Doctors and Treatment
Brad suffers primarily from partial-complex seizures, which occur two or three times a day. Brad’s first seizure occurred when he was very young, but when he was sixteen they stopped for a period of eight or nine years. In 2001 they resumed with a tonic-clonic (grand-mal) seizure. Initially, it was not uncommon for him to experience 15 partial-complex seizures in a day after that. When asked about which medications he has taken, Brad responds, “Almost all of them.” Currently, he is taking 4 doses a day of a “cocktail” of three different medications: Depacote, Tegratol and Zonegran. Brad has pursued other treatment options as well. Several years ago, Brad had a Vagus Nerve Stimulator implanted in his chest. VNS is a small device designed to give off electrical charges that will prevent seizure activity in patients. Brad has had only limited success with the VNS. Brad has also had four different brain surgeries – most-recently at Yale New-Haven Hospital under the care of husband and wife team, Drs.

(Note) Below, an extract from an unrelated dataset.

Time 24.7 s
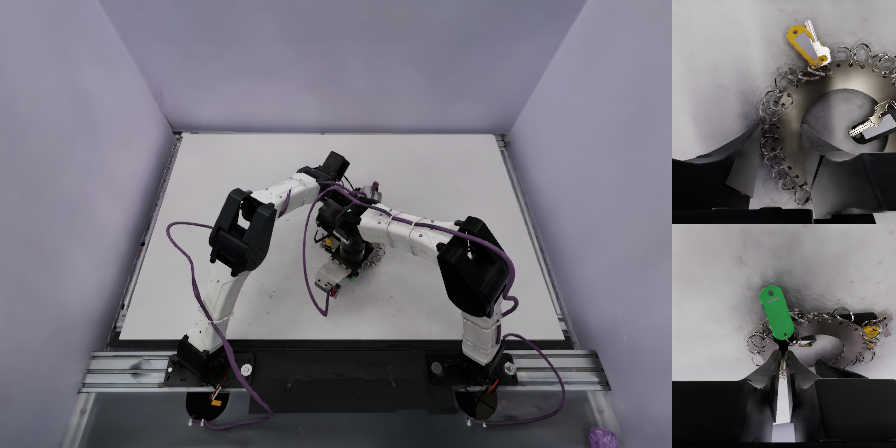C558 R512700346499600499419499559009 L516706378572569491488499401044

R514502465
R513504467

Dennis and Susan Spencer – neurosurgeon and neurologist respectively. He recalls his experiences at Yale New Haven hospital fondly, describing the wide variety of memory tests that nurses had him perform, and talking about the positive nature of his doctors. When he left, Brad had become the first patient to ever be implanted with a NeuroPace Stimulator. The stimulator is a small electrical device implanted in the brain designed to deliver electrical stimulation to prevent seizures. Brad’s surgery was a huge help, and it greatly reduced the number and severity of his seizures. Yale and USC are the two primary University Hospitals in the country working with NeuroPace, and Brad is currently seeing a neurologist named Catherine Heck at USC.
Tips and Tricks
Brad’s primary advice for people with seizures is, “Never ever give up.” Tracy adds to that, “I agree – stay active with it and find that one thing that you really enjoy doing and keep it in your daily routine. With Brad, he didn’t always run, but it’s something he’s been passionate about since I met him and the relief he feels when he comes back from a run…he’s a new person.” Brad emphasizes the importance of keeping a positive attitude, as well. “We call it ‘Mr. E.’ – one day we’re going to beat it. In the meantime we have fun with it.”

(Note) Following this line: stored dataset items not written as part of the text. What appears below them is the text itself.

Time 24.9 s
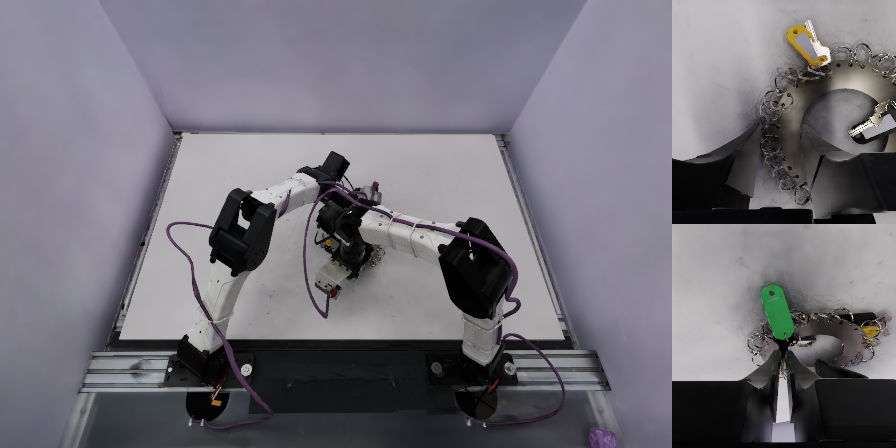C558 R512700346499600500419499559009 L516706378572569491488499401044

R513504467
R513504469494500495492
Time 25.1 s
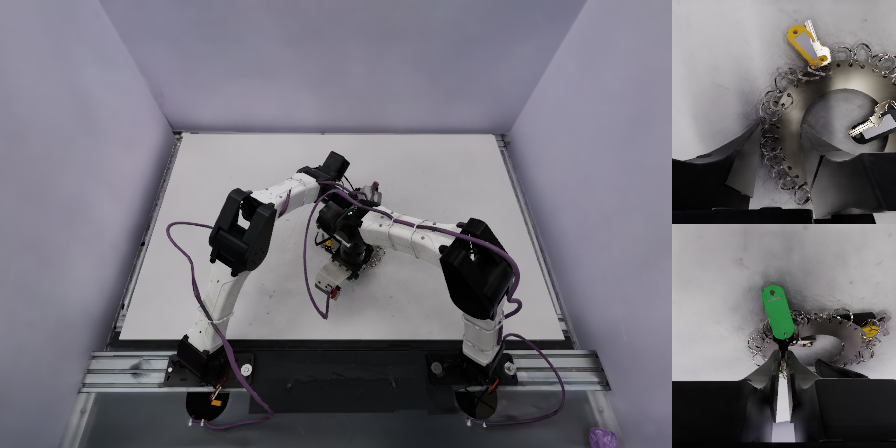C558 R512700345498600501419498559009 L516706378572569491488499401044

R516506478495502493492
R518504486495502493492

Brad and Tracy visited the Seize The World tent at Epilepsy Foundation of Colorado’s Strides For Epilepsy 5k Run/Walk this June. They connected with Stephen during the following weeks to Share Their Story. Stephen met with Brad and Tracy in Centennial, Colorado for coffee and to hear about their experiences. He was amazed by what they have accomplished in spite of some major hurdles. Stephen is excited to connect with both of them again soon at upcoming STW events!!